Teresa went back to the red notebook as she detailed the elements of the plan that make it "holistic" -- allowing doctors and nurses to practice real medicine; cutting costs by being "smart," i.e., by choosing fewer administrators, having more nurses, and reducing litigation as a result of better, more attentive care; and a focus on prevention and wellness by, for example, monitoring diabetes rather than facing the huge costs of late intervention. These approaches are the core of the Kerry plan. Then she explored the economic value of enabling small business and individuals to buy health insurance with the help of tax credits...not via a handout, but through smart tax policy.
And then Teresa delivered the most important message of the day. John Kerry’s plan is a "plan of choices, an American plan, with no mandates." It’s American because it is free to use market forces, incentives, and Americans will be free to make choices. It won’t raise taxes. But most importantly, "IT CAN PASS" because it appeals to Republicans who prefer market forces, offers immediate care for children, which appeals to more liberal constituencies, and provides access to the Federal employee health plan, which will offer lower premiums as the coverage pool grows. And, until prescription drugs are included, Americans will be free to import their medicine from other countries.

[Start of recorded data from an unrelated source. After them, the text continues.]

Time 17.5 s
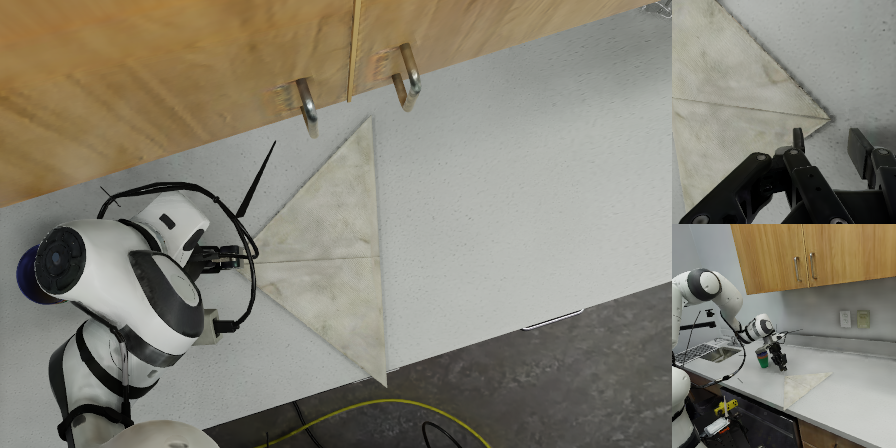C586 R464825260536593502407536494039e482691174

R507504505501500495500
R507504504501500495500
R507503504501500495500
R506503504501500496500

Teresa then promised that healthcare would be the first piece of legislation that will be introduced if John Kerry is elected.

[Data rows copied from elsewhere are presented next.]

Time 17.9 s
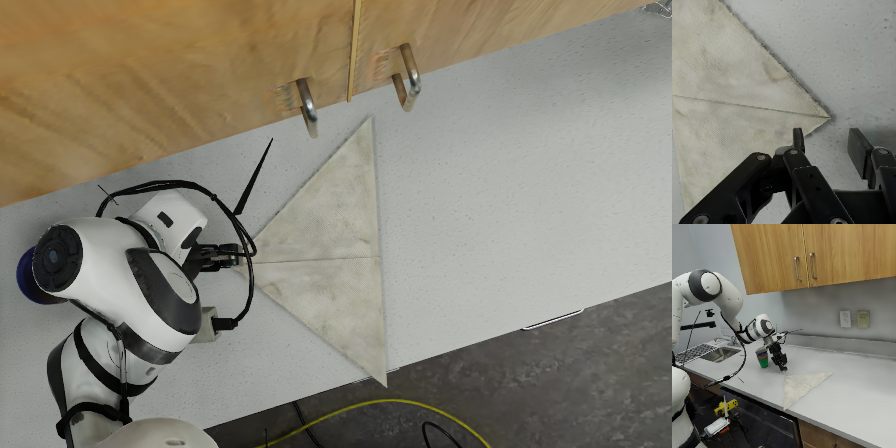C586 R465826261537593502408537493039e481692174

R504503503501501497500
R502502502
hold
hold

In the days since the event, I’ve been trying to put it all together. And, skeptic that I usually am, I find myself actually believing that there can be a healthcare plan if John Kerry is elected. Why? Because Teresa Heinz Kerry has been building coalitions for over thirty years across all the entities involved in the delivery of health care, from research to delivery. Her vision and experience has been codified into a workable structure that can cross party lines. She’s been a Republican, she’s now a Democrat, but above all, she is committed to wellness and care for all Americans. She is the driving force behind John Kerry’s promises and I believe she and the Kerry team know exactly how to get this program up and running from day one.
The realization about how far along we may actually be on the road to a workable healthcare system in this country if John Kerry is elected is still somewhat surprising to me. Actually, it’s more than surprising. It seems mind-boggling and I feel like Teresa has let me in on a big secret.
If John Kerry is elected, I know that Teresa will be in a pivotal role behind the scenes as she works in her quiet, yet powerful way to achieve their holistic vision. If she doesn’t become the next First Lady, however, I know she’ll still be involved in projects aimed at improving the future for Americans. But whether living in the White House or back in Boston or Pennsylvania, I’m sure the surprising Teresa Heinz Kerry will never let that red notebook out of her sight. Because, I believe, it’s all in there -- her life’s work and perhaps America’s future health.